Eigen Template Library

Eigen is a C++ template library for linear algebra: matrices, vectors, numerical solvers, and related algorithms.

$ cd ~
$ git clone https://gitlab.com/libeigen/eigen
$ cd eigen && mkdir build && cd build
$ cmake .. && make && sudo make install

It will be installed into /usr/local/include/eigen3/

JsonCpp

$ cd ~
$ git clone https://github.com/Microsoft/vcpkg
$ cd vcpkg
$ ./bootstrap-vcpkg.sh
$ ./vcpkg integrate install
$ ./vcpkg install jsoncpp

Joystick Controller

$ sudo apt install python3-pygame

Bluetooth Connectivity

Step 1: Install Required Packages

$ sudo apt update
$ sudo apt install bluetooth

Step 2: Start Bluetooth Service

$ sudo systemctl start bluetooth
$ sudo systemctl enable bluetooth

Step 3: Put PS4/5 Controller in Pairing Mode

• Hold Share + PS button simultaneously for 3 seconds
• The light bar should start flashing rapidly (white or blue)

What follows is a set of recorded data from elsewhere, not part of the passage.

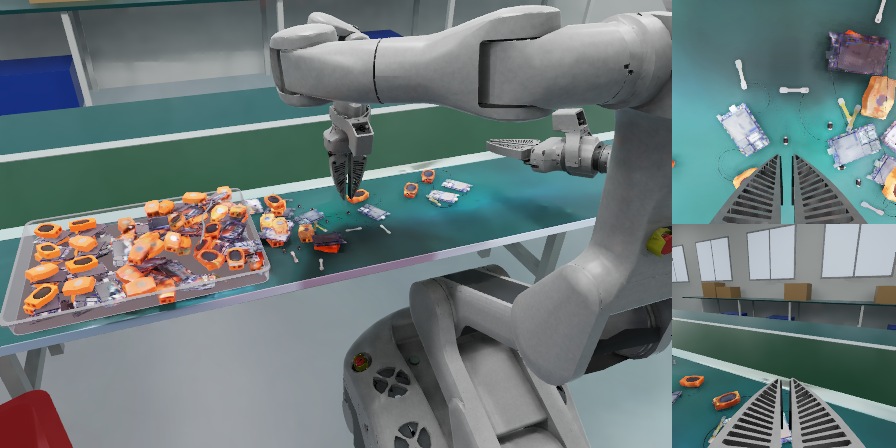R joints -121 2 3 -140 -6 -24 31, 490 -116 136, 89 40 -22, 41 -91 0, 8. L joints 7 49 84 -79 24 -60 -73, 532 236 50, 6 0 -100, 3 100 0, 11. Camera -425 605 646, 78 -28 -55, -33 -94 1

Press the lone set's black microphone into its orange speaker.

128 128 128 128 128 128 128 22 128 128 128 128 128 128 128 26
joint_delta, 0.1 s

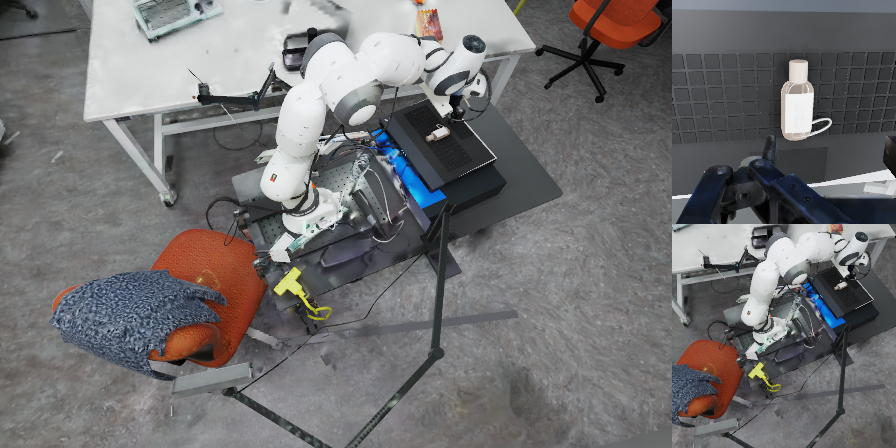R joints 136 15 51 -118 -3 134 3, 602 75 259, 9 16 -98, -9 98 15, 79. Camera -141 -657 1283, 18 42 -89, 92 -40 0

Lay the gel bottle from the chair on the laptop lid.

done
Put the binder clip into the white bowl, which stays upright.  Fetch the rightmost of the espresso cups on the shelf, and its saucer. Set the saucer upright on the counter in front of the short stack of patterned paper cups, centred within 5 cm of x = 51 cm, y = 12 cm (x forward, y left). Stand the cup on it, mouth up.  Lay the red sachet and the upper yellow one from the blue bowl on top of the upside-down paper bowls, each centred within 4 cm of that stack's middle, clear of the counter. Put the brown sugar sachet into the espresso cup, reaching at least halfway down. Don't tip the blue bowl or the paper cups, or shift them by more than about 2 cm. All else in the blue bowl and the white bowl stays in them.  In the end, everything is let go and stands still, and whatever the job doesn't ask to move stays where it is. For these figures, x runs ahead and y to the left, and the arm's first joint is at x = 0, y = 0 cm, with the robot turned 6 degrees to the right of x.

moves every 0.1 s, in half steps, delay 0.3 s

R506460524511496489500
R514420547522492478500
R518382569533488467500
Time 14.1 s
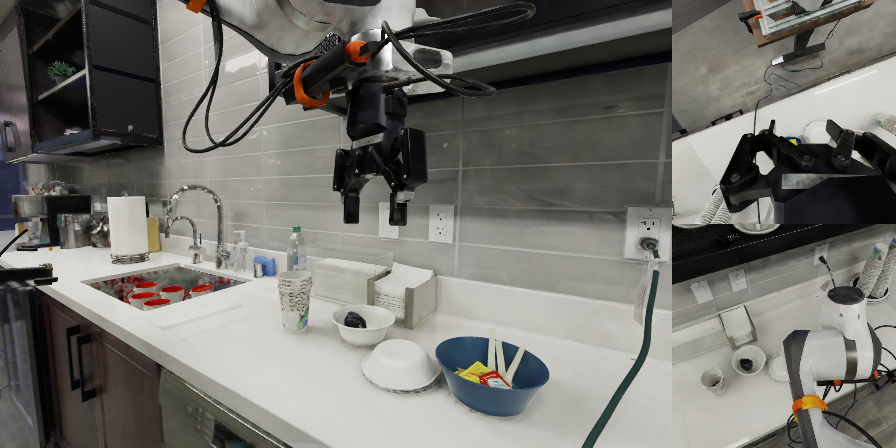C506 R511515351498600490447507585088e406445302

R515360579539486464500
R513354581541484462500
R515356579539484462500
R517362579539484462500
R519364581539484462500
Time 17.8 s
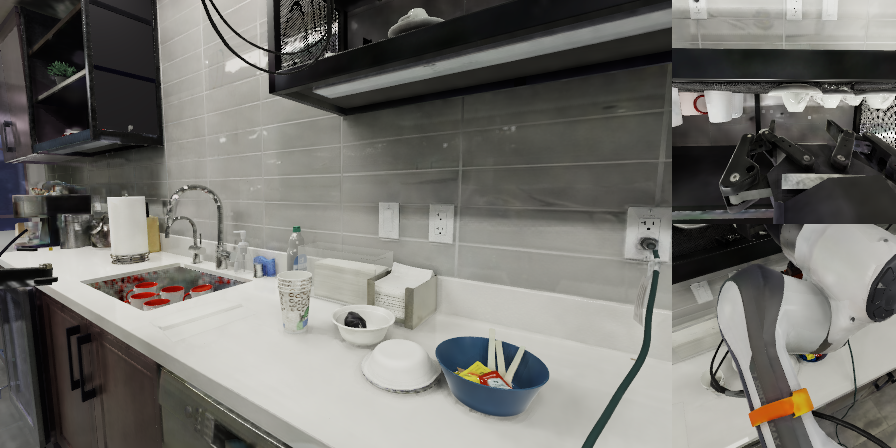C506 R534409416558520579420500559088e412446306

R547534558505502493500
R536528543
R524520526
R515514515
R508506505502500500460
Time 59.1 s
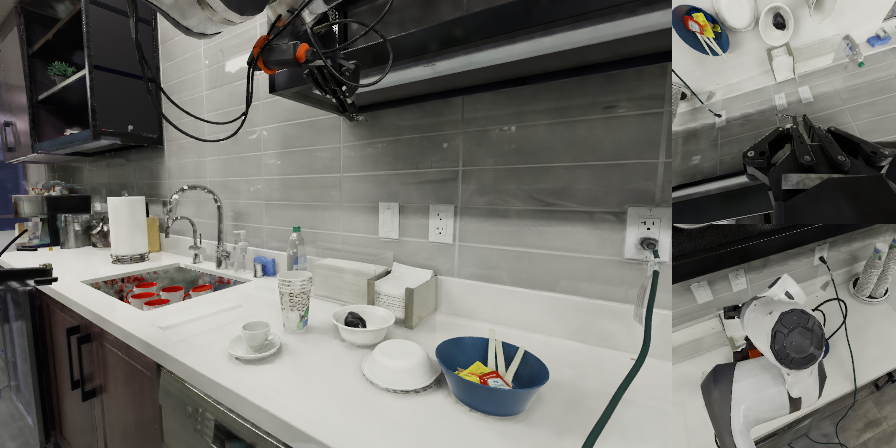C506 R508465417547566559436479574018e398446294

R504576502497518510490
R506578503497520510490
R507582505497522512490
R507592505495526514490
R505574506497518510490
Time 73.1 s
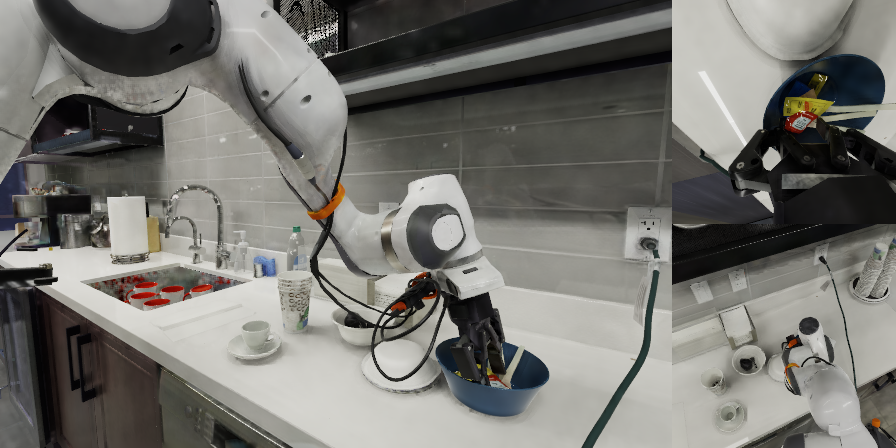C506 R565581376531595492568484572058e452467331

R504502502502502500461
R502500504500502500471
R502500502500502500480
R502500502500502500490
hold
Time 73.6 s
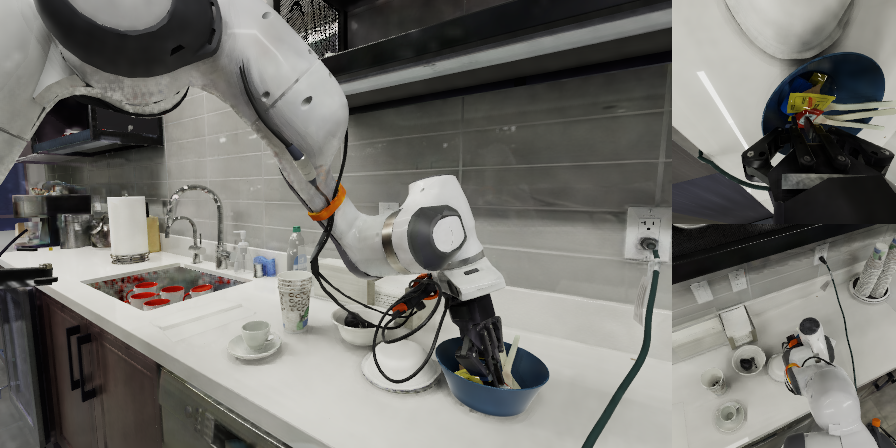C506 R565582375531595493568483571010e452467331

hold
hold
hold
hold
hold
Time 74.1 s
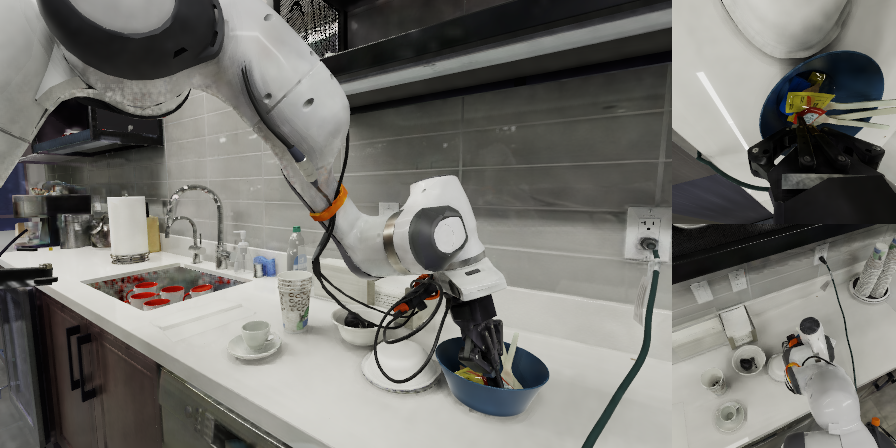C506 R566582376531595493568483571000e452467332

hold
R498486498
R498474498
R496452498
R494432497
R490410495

Step 4: Pair using bluetoothctl

$ bluetoothctl

bluetoothctl> scan on
# Pair with the controller (replace MAC_ADDRESS with actual address)
bluetoothctl> pair XX:XX:XX:XX:XX:XX

# Trust the device
bluetoothctl> trust XX:XX:XX:XX:XX:XX

# Connect to the device
bluetoothctl> connect XX:XX:XX:XX:XX:XX

bluetoothctl> exit

按键定义

PS Controller Pair via Bluetooth Script

#!/bin/bash
# ps4_pair.sh

echo "Put PS controller in pairing mode (Share + PS button for 3 seconds)"
echo "Press Enter when controller is flashing..."
read

# Start scanning and get MAC address
echo "Scanning for PS controller..."
timeout 10s bluetoothctl scan on &
sleep 5

# Get the MAC address of Wireless Controller
MAC=$(bluetoothctl devices | grep "Wireless Controller" | awk '{print $2}')

if [ -z "$MAC" ]; then
    echo "PS controller not found. Make sure it's in pairing mode."
    exit 1
fi

echo "Found PS controller: $MAC"

# Pair, trust, and connect
echo "Pairing..."
echo -e "pair $MAC\ntrust $MAC\nconnect $MAC\nexit" | bluetoothctl

echo "PS controller should now be paired and connected!"

Make it executable and run:

$ chmod +x ps_pair.sh
$ ./ps_pair.sh

USB Connectivity

You typically need to set up permissions in Ubuntu 22.04 for PS4 controllers connected via USB. Here's what you need to do:

1. Add udev rules

$ sudo nano /etc/udev/rules.d/99-ps4-controller.rules

2. Add the following content:

# PS4 Controller (DualShock 4)
SUBSYSTEM=="usb", ATTRS{idVendor}=="054c", ATTRS{idProduct}=="05c4", MODE="0666"
SUBSYSTEM=="usb", ATTRS{idVendor}=="054c", ATTRS{idProduct}=="09cc", MODE="0666"
SUBSYSTEM=="hidraw", ATTRS{idVendor}=="054c", ATTRS{idProduct}=="05c4", MODE="0666"
SUBSYSTEM=="hidraw", ATTRS{idVendor}=="054c", ATTRS{idProduct}=="09cc", MODE="0666"

3. Reload udev rules:

$ sudo udevadm control --reload-rules
$ sudo udevadm trigger

4. Verify controller detection

$ lsusb | grep Sony
# or check input device
$ ls /dev/input/js*

Install ONNX Runtime GPU (CUDA 12.x)

ONNX Runtime is a cross-platform machine-learning model accelerator, with a flexible interface to integrate hardware-specific libraries. ONNX Runtime can be used with models from PyTorch, Tensorflow/Keras, TFLite, scikit-learn, and other frameworks.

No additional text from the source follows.